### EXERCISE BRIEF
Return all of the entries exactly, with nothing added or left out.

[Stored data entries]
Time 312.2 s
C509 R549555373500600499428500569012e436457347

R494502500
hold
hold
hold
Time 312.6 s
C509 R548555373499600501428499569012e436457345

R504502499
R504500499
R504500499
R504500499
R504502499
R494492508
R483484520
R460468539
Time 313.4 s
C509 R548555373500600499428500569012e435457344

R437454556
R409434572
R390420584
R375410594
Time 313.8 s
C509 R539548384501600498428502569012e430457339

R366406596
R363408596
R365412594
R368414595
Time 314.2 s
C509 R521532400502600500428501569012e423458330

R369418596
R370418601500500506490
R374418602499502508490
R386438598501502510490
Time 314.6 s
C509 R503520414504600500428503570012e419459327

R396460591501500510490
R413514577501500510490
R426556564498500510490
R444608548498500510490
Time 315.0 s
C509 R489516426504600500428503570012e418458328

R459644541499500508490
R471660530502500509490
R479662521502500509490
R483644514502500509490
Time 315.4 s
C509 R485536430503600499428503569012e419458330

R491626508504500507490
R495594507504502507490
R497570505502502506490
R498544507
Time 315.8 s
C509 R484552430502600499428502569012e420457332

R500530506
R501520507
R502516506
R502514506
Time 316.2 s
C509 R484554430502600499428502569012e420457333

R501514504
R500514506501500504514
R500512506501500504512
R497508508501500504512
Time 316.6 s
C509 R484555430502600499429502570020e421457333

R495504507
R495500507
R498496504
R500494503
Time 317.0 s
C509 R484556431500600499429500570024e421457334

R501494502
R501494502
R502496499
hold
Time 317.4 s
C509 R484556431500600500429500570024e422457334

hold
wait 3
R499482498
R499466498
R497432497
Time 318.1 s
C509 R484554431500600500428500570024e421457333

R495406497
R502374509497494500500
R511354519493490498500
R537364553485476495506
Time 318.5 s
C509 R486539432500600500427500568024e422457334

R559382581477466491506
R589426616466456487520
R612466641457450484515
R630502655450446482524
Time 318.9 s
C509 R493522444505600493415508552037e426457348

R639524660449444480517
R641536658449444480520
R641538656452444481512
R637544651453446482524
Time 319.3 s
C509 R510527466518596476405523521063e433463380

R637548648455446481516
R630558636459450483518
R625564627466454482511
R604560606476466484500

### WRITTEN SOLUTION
Time 312.2 s
C509 R549555373500600499428500569012e436457347

R494502500
hold
hold
hold
Time 312.6 s
C509 R548555373499600501428499569012e436457345

R504502499
R504500499
R504500499
R504500499
R504502499
R494492508
R483484520
R460468539
Time 313.4 s
C509 R548555373500600499428500569012e435457344

R437454556
R409434572
R390420584
R375410594
Time 313.8 s
C509 R539548384501600498428502569012e430457339

R366406596
R363408596
R365412594
R368414595
Time 314.2 s
C509 R521532400502600500428501569012e423458330

R369418596
R370418601500500506490
R374418602499502508490
R386438598501502510490
Time 314.6 s
C509 R503520414504600500428503570012e419459327

R396460591501500510490
R413514577501500510490
R426556564498500510490
R444608548498500510490
Time 315.0 s
C509 R489516426504600500428503570012e418458328

R459644541499500508490
R471660530502500509490
R479662521502500509490
R483644514502500509490
Time 315.4 s
C509 R485536430503600499428503569012e419458330

R491626508504500507490
R495594507504502507490
R497570505502502506490
R498544507
Time 315.8 s
C509 R484552430502600499428502569012e420457332

R500530506
R501520507
R502516506
R502514506
Time 316.2 s
C509 R484554430502600499428502569012e420457333

R501514504
R500514506501500504514
R500512506501500504512
R497508508501500504512
Time 316.6 s
C509 R484555430502600499429502570020e421457333

R495504507
R495500507
R498496504
R500494503
Time 317.0 s
C509 R484556431500600499429500570024e421457334

R501494502
R501494502
R502496499
hold
Time 317.4 s
C509 R484556431500600500429500570024e422457334

hold
wait 3
R499482498
R499466498
R497432497
Time 318.1 s
C509 R484554431500600500428500570024e421457333

R495406497
R502374509497494500500
R511354519493490498500
R537364553485476495506
Time 318.5 s
C509 R486539432500600500427500568024e422457334

R559382581477466491506
R589426616466456487520
R612466641457450484515
R630502655450446482524
Time 318.9 s
C509 R493522444505600493415508552037e426457348

R639524660449444480517
R641536658449444480520
R641538656452444481512
R637544651453446482524
Time 319.3 s
C509 R510527466518596476405523521063e433463380

R637548648455446481516
R630558636459450483518
R625564627466454482511
R604560606476466484500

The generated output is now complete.